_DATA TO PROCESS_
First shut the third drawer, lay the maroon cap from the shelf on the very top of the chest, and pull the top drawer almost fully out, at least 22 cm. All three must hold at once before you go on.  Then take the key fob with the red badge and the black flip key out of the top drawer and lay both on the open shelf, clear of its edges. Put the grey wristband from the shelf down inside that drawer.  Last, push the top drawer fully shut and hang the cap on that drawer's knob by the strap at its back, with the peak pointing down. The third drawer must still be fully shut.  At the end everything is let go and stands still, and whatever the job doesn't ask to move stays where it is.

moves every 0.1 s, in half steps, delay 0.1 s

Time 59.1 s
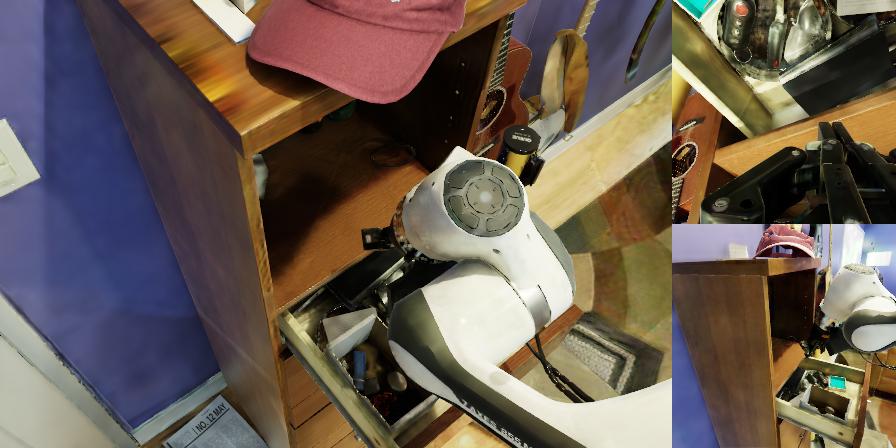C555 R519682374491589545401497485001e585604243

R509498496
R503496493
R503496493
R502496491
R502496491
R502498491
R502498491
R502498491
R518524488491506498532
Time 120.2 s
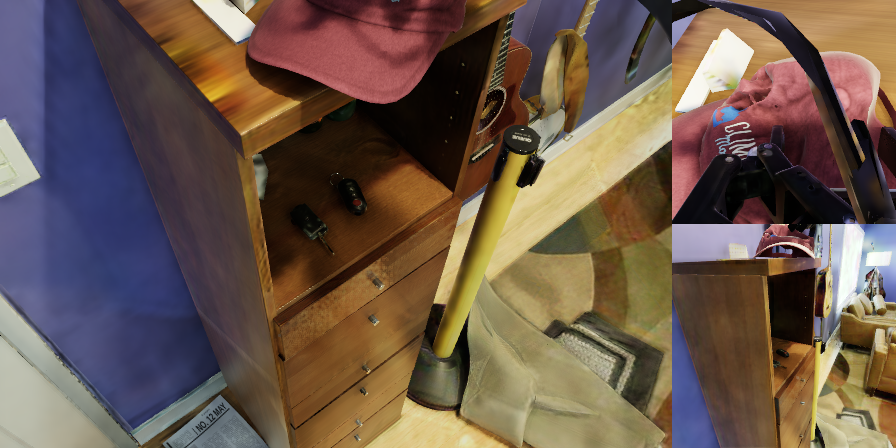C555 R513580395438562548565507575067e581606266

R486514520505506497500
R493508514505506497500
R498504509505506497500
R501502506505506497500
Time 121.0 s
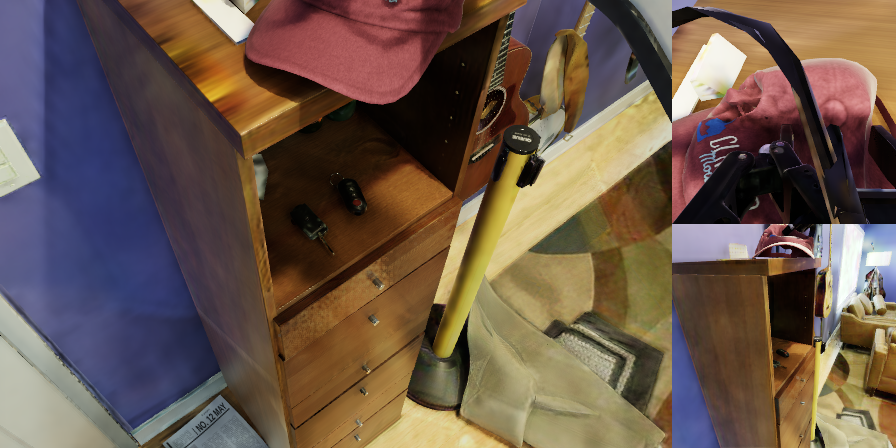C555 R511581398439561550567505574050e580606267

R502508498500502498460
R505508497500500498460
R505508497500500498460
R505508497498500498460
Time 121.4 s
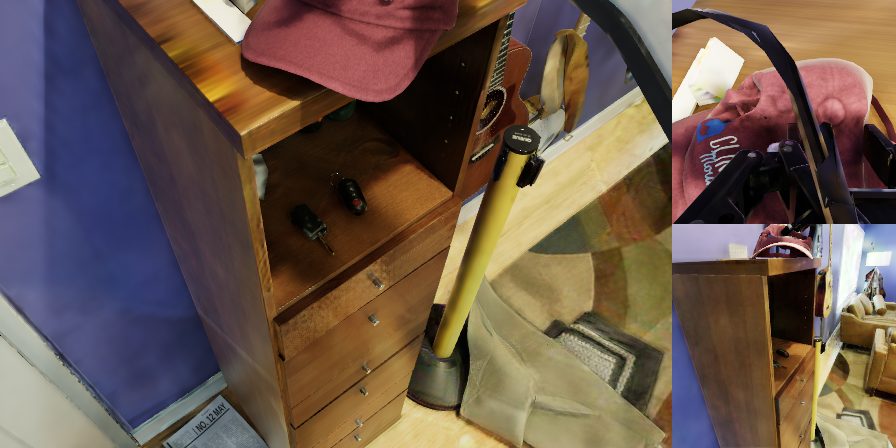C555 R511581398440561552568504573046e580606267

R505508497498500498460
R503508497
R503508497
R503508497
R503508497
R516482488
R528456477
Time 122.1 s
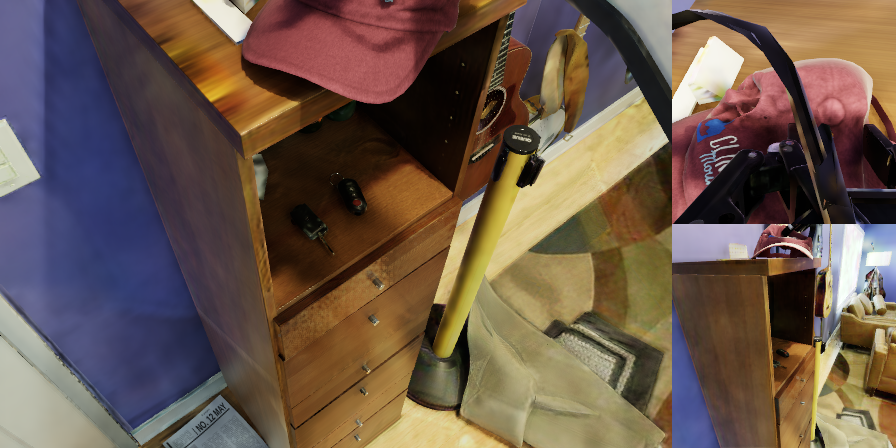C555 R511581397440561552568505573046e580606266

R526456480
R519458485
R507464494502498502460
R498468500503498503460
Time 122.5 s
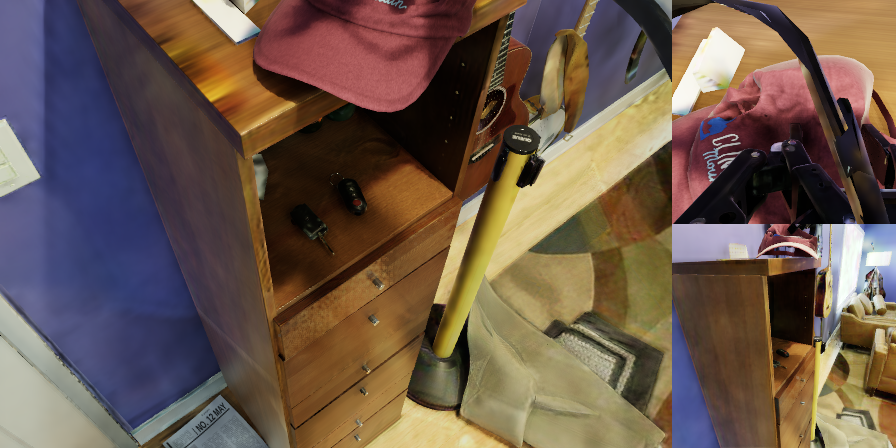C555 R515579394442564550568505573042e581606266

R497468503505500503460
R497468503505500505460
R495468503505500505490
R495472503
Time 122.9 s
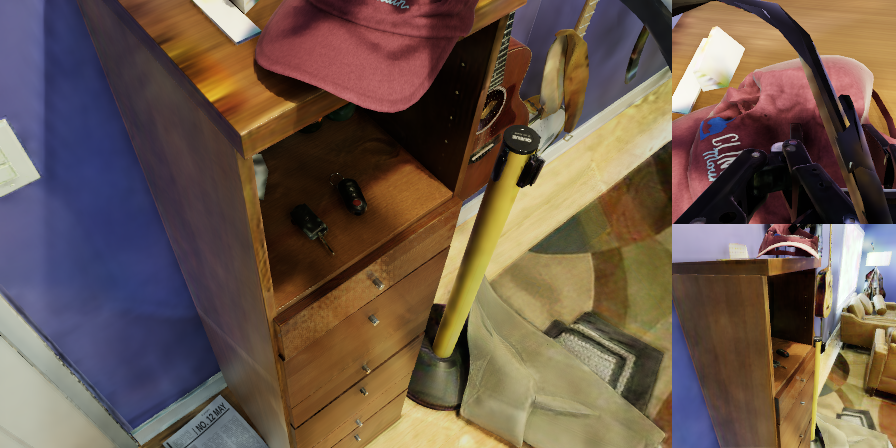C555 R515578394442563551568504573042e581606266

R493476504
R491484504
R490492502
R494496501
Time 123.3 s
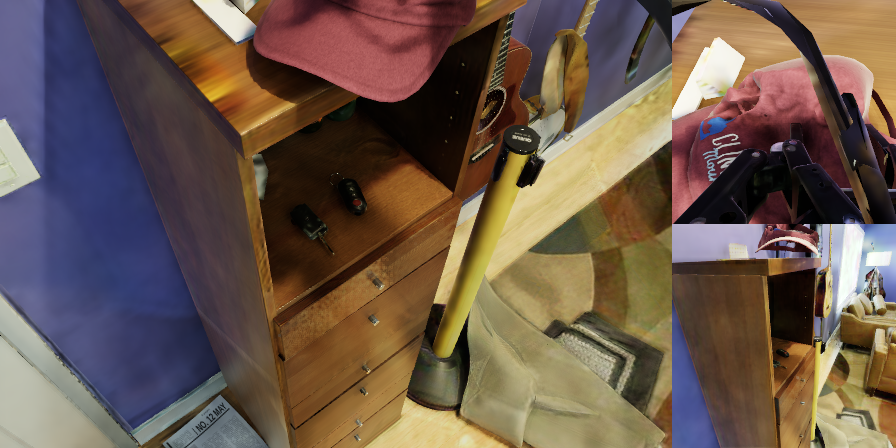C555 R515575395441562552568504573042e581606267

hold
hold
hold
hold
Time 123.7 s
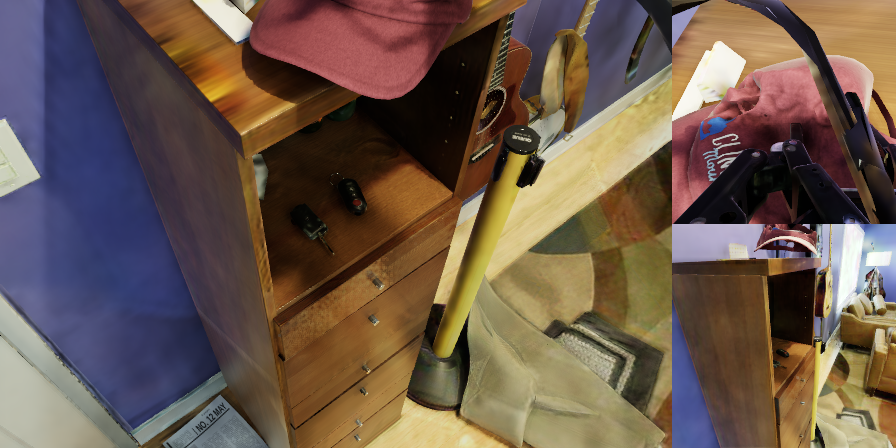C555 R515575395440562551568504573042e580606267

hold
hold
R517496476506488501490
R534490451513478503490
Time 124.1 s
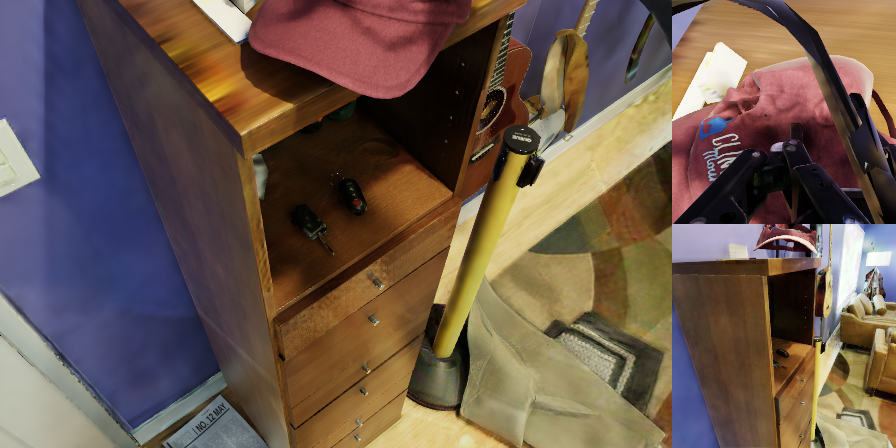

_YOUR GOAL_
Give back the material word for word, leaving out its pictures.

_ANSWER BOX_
First shut the third drawer, lay the maroon cap from the shelf on the very top of the chest, and pull the top drawer almost fully out, at least 22 cm. All three must hold at once before you go on.  Then take the key fob with the red badge and the black flip key out of the top drawer and lay both on the open shelf, clear of its edges. Put the grey wristband from the shelf down inside that drawer.  Last, push the top drawer fully shut and hang the cap on that drawer's knob by the strap at its back, with the peak pointing down. The third drawer must still be fully shut.  At the end everything is let go and stands still, and whatever the job doesn't ask to move stays where it is.

moves every 0.1 s, in half steps, delay 0.1 s

Time 59.1 s
C555 R519682374491589545401497485001e585604243

R509498496
R503496493
R503496493
R502496491
R502496491
R502498491
R502498491
R502498491
R518524488491506498532
Time 120.2 s
C555 R513580395438562548565507575067e581606266

R486514520505506497500
R493508514505506497500
R498504509505506497500
R501502506505506497500
Time 121.0 s
C555 R511581398439561550567505574050e580606267

R502508498500502498460
R505508497500500498460
R505508497500500498460
R505508497498500498460
Time 121.4 s
C555 R511581398440561552568504573046e580606267

R505508497498500498460
R503508497
R503508497
R503508497
R503508497
R516482488
R528456477
Time 122.1 s
C555 R511581397440561552568505573046e580606266

R526456480
R519458485
R507464494502498502460
R498468500503498503460
Time 122.5 s
C555 R515579394442564550568505573042e581606266

R497468503505500503460
R497468503505500505460
R495468503505500505490
R495472503
Time 122.9 s
C555 R515578394442563551568504573042e581606266

R493476504
R491484504
R490492502
R494496501
Time 123.3 s
C555 R515575395441562552568504573042e581606267

hold
hold
hold
hold
Time 123.7 s
C555 R515575395440562551568504573042e580606267

hold
hold
R517496476506488501490
R534490451513478503490
Time 124.1 s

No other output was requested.